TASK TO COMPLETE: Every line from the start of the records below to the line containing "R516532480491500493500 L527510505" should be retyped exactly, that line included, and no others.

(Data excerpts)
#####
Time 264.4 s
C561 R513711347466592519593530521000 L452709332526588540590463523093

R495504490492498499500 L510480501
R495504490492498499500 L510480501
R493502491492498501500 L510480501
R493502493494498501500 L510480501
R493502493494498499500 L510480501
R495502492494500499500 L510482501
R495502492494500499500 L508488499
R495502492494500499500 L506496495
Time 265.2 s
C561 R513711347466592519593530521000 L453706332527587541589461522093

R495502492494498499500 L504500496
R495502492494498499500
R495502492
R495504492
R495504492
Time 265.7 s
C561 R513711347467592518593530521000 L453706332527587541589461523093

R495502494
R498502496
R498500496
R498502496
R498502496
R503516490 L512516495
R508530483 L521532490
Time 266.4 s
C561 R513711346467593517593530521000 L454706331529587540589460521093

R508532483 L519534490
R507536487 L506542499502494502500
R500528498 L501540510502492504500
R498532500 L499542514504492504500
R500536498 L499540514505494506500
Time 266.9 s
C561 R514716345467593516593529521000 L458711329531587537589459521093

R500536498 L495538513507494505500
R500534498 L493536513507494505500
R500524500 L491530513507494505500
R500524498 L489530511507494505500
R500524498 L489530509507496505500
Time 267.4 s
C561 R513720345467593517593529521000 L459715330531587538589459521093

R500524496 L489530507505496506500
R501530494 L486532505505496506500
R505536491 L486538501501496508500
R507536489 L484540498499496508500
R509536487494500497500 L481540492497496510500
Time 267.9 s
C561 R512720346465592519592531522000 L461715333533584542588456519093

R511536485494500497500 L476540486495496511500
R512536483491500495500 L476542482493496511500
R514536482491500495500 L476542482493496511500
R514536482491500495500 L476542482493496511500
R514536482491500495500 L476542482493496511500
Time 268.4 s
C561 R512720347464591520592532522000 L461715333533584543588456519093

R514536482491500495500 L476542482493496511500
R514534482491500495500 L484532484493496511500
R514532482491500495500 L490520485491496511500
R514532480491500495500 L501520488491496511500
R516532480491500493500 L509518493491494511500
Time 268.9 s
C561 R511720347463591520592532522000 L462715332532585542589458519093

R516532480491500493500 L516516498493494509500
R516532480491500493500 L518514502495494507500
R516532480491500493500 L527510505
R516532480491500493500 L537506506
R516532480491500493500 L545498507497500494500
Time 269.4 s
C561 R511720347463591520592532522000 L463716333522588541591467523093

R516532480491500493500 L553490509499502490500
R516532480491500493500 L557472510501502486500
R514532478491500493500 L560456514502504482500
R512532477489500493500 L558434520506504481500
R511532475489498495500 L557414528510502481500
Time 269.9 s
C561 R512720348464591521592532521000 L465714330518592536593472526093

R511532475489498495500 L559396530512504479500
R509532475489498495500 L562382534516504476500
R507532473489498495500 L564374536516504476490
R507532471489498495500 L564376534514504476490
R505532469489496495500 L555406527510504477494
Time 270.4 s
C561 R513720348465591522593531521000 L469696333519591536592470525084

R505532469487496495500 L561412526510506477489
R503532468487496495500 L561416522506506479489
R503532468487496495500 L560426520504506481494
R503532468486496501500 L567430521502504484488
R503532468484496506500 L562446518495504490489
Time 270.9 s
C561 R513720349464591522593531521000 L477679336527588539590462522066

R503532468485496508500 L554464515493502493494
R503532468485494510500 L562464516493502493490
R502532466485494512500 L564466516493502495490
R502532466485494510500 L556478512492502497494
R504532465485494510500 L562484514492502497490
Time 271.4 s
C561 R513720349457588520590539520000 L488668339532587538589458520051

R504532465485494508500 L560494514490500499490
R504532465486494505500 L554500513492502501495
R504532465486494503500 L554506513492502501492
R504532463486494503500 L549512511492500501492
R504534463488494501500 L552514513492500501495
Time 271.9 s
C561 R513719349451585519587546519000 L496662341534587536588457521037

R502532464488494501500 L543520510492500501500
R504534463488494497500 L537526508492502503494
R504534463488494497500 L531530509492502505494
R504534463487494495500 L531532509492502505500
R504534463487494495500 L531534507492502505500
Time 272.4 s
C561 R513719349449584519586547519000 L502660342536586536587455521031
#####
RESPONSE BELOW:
Time 264.4 s
C561 R513711347466592519593530521000 L452709332526588540590463523093

R495504490492498499500 L510480501
R495504490492498499500 L510480501
R493502491492498501500 L510480501
R493502493494498501500 L510480501
R493502493494498499500 L510480501
R495502492494500499500 L510482501
R495502492494500499500 L508488499
R495502492494500499500 L506496495
Time 265.2 s
C561 R513711347466592519593530521000 L453706332527587541589461522093

R495502492494498499500 L504500496
R495502492494498499500
R495502492
R495504492
R495504492
Time 265.7 s
C561 R513711347467592518593530521000 L453706332527587541589461523093

R495502494
R498502496
R498500496
R498502496
R498502496
R503516490 L512516495
R508530483 L521532490
Time 266.4 s
C561 R513711346467593517593530521000 L454706331529587540589460521093

R508532483 L519534490
R507536487 L506542499502494502500
R500528498 L501540510502492504500
R498532500 L499542514504492504500
R500536498 L499540514505494506500
Time 266.9 s
C561 R514716345467593516593529521000 L458711329531587537589459521093

R500536498 L495538513507494505500
R500534498 L493536513507494505500
R500524500 L491530513507494505500
R500524498 L489530511507494505500
R500524498 L489530509507496505500
Time 267.4 s
C561 R513720345467593517593529521000 L459715330531587538589459521093

R500524496 L489530507505496506500
R501530494 L486532505505496506500
R505536491 L486538501501496508500
R507536489 L484540498499496508500
R509536487494500497500 L481540492497496510500
Time 267.9 s
C561 R512720346465592519592531522000 L461715333533584542588456519093

R511536485494500497500 L476540486495496511500
R512536483491500495500 L476542482493496511500
R514536482491500495500 L476542482493496511500
R514536482491500495500 L476542482493496511500
R514536482491500495500 L476542482493496511500
Time 268.4 s
C561 R512720347464591520592532522000 L461715333533584543588456519093

R514536482491500495500 L476542482493496511500
R514534482491500495500 L484532484493496511500
R514532482491500495500 L490520485491496511500
R514532480491500495500 L501520488491496511500
R516532480491500493500 L509518493491494511500
Time 268.9 s
C561 R511720347463591520592532522000 L462715332532585542589458519093

R516532480491500493500 L516516498493494509500
R516532480491500493500 L518514502495494507500
R516532480491500493500 L527510505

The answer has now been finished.